Immunoblotting. Cell lysates were harvested using NP-40 lysis buffer, supplemented with phenylmethylsulfonyl fluoride (PMSF, 1 mM), protease inhibitor (Roche) and phosphatase inhibitor (Roche). Protein samples were immunoblotted using standard methods. For culture media, differentiated 3T3-L1 adipocytes and preadipocytes were serum starved in DMEM media. Following an overnight incubation, the media was harvested and filtered (Millipore, 0.45 mm). Conditioned media was then concentrated using centrifugal filters (Amicon Ultra, 3K) at 14,000 g for 40 minutes. Secreted ETP was detected using α-mouse ETP polyclonal antibody, compared to COL6 (Abcam, Ab6588). The primary antibodies were detected with secondary IgG-labeled with infrared dyes emitting at 700 and 800 nm and visualized on the Licor Odessey Infrared Scanner. The scanned results were analyzed using the Odessey v2.1 software (Licor Bioscience).
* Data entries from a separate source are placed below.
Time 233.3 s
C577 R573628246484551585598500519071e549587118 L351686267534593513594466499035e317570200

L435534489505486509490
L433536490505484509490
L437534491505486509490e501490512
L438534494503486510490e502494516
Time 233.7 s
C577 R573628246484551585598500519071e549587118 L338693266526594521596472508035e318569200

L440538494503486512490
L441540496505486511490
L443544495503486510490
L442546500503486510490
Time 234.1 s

Statistics. Data are presented as mean ± SEM. Graphpad Prism 8.0 (GraphPad Software Inc.) was used to perform statistical analyses. For comparisons between 2 independent groups, Students t-test was used with P < 0.05 considered a statistically significant change (after adjusting for multiple comparisons as appropriate). For longitudinal tumor growth studies, effect of treatments was tested using 2-way ANOVA with Sidak’s correction for multiple comparisons. When testing the effect of endotrophin over a range of concentrations, least-squares non-linear regression was used to model the effect of endotrophin. Statistical significance of the fit parameters was determined using the extra sum of squares F test and goodness of fit described using r².
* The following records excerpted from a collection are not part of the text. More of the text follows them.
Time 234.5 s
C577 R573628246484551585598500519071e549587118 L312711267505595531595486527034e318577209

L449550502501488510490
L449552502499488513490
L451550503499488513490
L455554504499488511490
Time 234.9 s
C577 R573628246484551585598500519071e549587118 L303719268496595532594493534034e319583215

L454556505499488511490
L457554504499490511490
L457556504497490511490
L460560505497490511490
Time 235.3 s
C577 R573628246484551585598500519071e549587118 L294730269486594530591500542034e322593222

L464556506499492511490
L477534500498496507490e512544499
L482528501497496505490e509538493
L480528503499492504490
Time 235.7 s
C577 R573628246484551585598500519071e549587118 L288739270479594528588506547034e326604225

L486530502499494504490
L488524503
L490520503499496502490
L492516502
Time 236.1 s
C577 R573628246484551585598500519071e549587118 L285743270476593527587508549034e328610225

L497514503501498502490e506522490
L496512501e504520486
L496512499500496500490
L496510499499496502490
Study approval. This study was carried out in strict accordance with the recommendations in the Guide for the Care and Use of Laboratory Animals of the National Institutes of Health. All animal experiments were approved by the Institutional Animal Care and Research Advisory Committee at The University of Texas Southwestern Medical Center (Protocol Number 2015-101207-G).